ISBN : 978-383649785-5
Catégorie : Roman connexe
Auteur/Autrice : Kim Selling (Proposer une Biographie)

La fantasy est un genre maudit, méprisé par la critique en dépit de son immense popularité dans le monde entier. Why Are Critics Afraid of Dragons? propose d’examiner les fondements historiques et idéologiques de cette hostilité, et présente un nouveau paradigme critique qui permette de comprendre et d’estimer la fantasy à sa juste valeur.
Cet ouvrage répond à un grand nombre de questions, telles que « quels sont les liens entre fantasy et romance médiéval ? » ; « pourquoi certains critiques comparent-ils la fantasy à une secte ? » ; « y a-t-il un rapport entre fantasy et environnementalisme ? »… En examinant le contexte socioculturel de la fantasy, depuis les contes de fées jusqu’aux productions de masse, l’ouvrage propose des conclusions novatrices quant à la place du genre dans le champ de la littérature et à sa pertinence pour le public contemporain.
Il s’agit d’un ouvrage pionnier dans son approche : la production critique consacrée à la fantasy, de Coleridge à Tolkien, de Todorov à LeGuin, y est confrontée à la sociologie de la culture et l’écoféminisme, ce qui mène Selling à appréhender la fantasy comme un champ de production culturelle complexe et dynamique.
Cet ouvrage constitue une contribution majeure aux études consacrées à la fantasy.

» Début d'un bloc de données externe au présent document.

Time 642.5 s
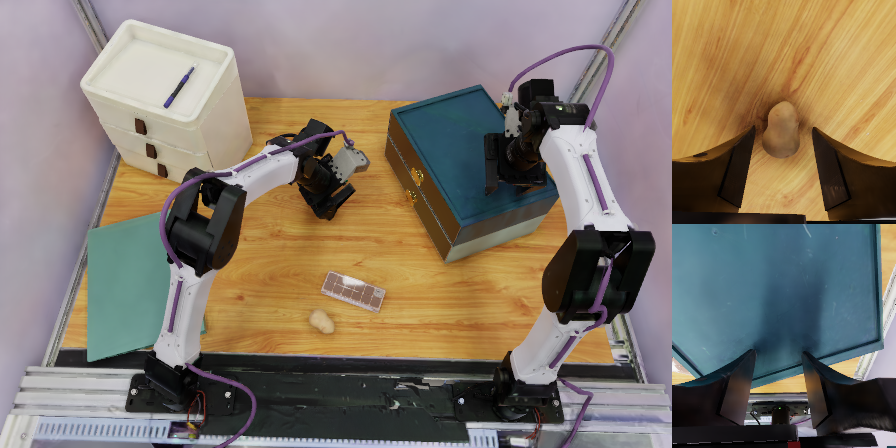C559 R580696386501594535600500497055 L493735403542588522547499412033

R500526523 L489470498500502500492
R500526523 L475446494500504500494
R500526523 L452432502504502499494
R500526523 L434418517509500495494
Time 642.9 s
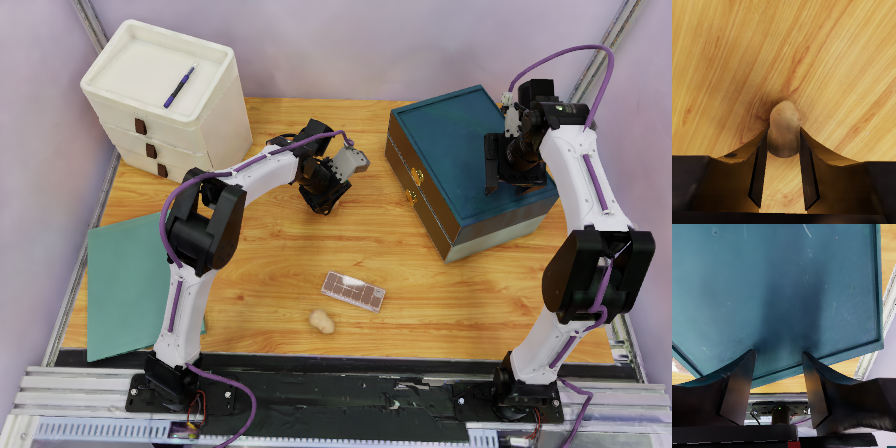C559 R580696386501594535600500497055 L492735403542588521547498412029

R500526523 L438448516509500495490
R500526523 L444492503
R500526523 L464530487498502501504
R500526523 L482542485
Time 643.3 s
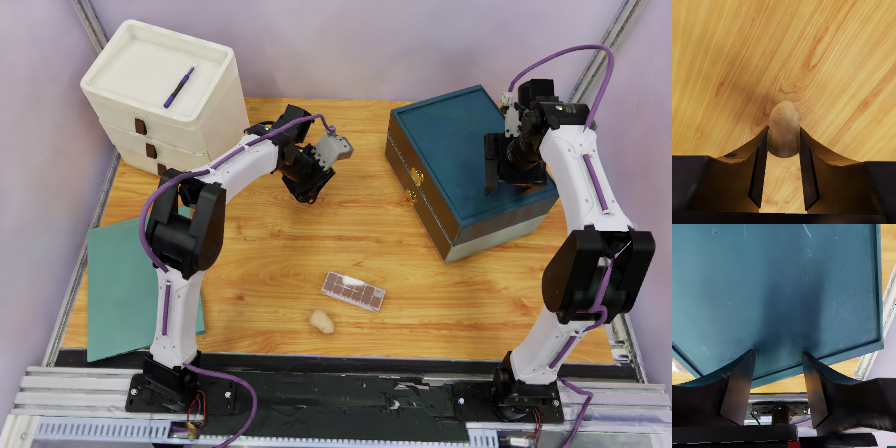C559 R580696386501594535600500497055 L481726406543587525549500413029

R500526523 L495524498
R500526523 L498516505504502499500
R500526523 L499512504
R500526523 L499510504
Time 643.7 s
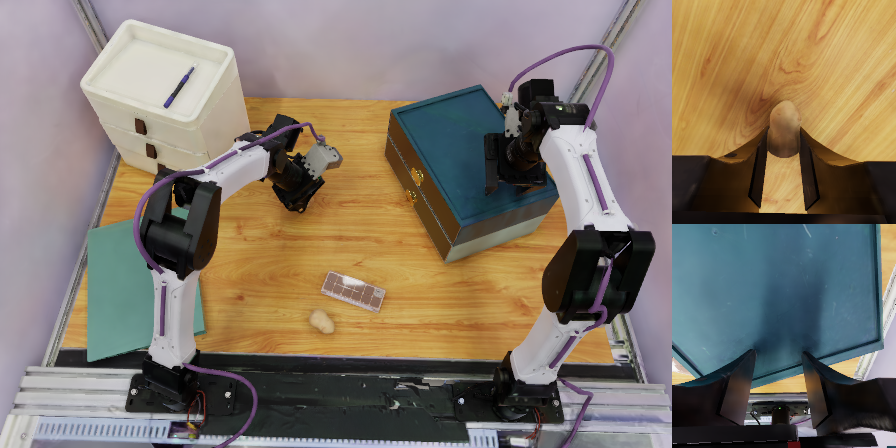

Offrant à la fois une perspective historique et une critique minutieuse de l’héritage académique de la fantasy, il sera une ressource indispensable pour les étudiants, les chercheurs et tous les passionnés de la fantasy et de la culture populaire.

Critique

Par Akashar, le 27/05/2010

Kim Selling est un nom qui, pour beaucoup d’entre nous, n’évoque pas grand-chose. D’autres, laissant flâner leur esprit, imagineront peut-être une jeune femme aux traits asiatiques, une amoureuse de la nature sillonnant le Pacifique, de l’Australie au Vanuatu, publiant sa thèse de doctorat en études médiévales entre un week-end de plongée sous-marine et la visite d’une galerie d’art.
Ils pourront peut-être pousser plus loin leur rêverie, et donner à cette publication le titre éloquent Why Are Critics Afraid Of Dragons?. Il s’agirait, bien entendu, d’un clin d’œil intertextuel au célèbre article d’Ursula Le Guin Why Are Americans Afraid Of Dragons?, ce qui annoncerait d’emblée le caractère offensif dudit livre.
Ainsi, cet ouvrage, véritable pavé dans la mare, s’avérerait indispensable à tout défenseur de la fantasy maîtrisant l’anglais, et trônerait fièrement au sommet des bibliothèques consacrées aux genres de l’imaginaire, sa couverture bleu nuit attirant le regard du quidam innocent.
Mais nos lecteurs à l’imagination fertile ne s’arrêteront sans doute pas en si bon chemin : cet ouvrage, refonte d’une thèse, pourrait partir d’un constat interpellant : la fantasy, extrêmement populaire auprès des lecteurs du monde entier, demeure, au mieux, boudée par la critique littéraire. Examinant les différents contextes – historique, socioculturel et critique – de cette littérature de l’imaginaire, de ses origines romantiques à nos jours, Selling débusquerait et mettrait alors en lumière les fondements idéologiques de cet ostracisme afin de leur substituer un nouveau paradigme critique qui permette de comprendre la fantasy, et d’aborder sa richesse loin de toute doxa réductrice.
Laissons la rêverie tourner les pages de cet l’ouvrage : il pourrait compter six chapitres présentés en diptyque. Le premier aborderait la dévaluation de l’imaginaire et de la culture populaire telle que l’a exacerbée l’élitisme dualiste de la modernité : productions populaires, culture de masse, irrationalité féminine, nature ont été opposées à l’art authentique, à la culture élitiste, au discernement masculin et à la raison. Selling pourrait de la sorte mettre en exergue la prégnance de cette idéologie dans le discours critique, ainsi que la partialité a priori des jugements qui en découlent.
Dans le deuxième chapitre, l’auteur remettrait en question la conception de la littérature de genre comme formulaïque, (où le genre se caractérise par l’application et la reprise d’une recette thématico-structurelle) au profit d’une approche du genre littéraire comme champ culturel. La fantasy, ô riche idée, apparaîtrait avant tout comme le résultat d’interactions entre auteurs, critiques, lecteurs, éditeurs, fans, cinéphiles, joueurs…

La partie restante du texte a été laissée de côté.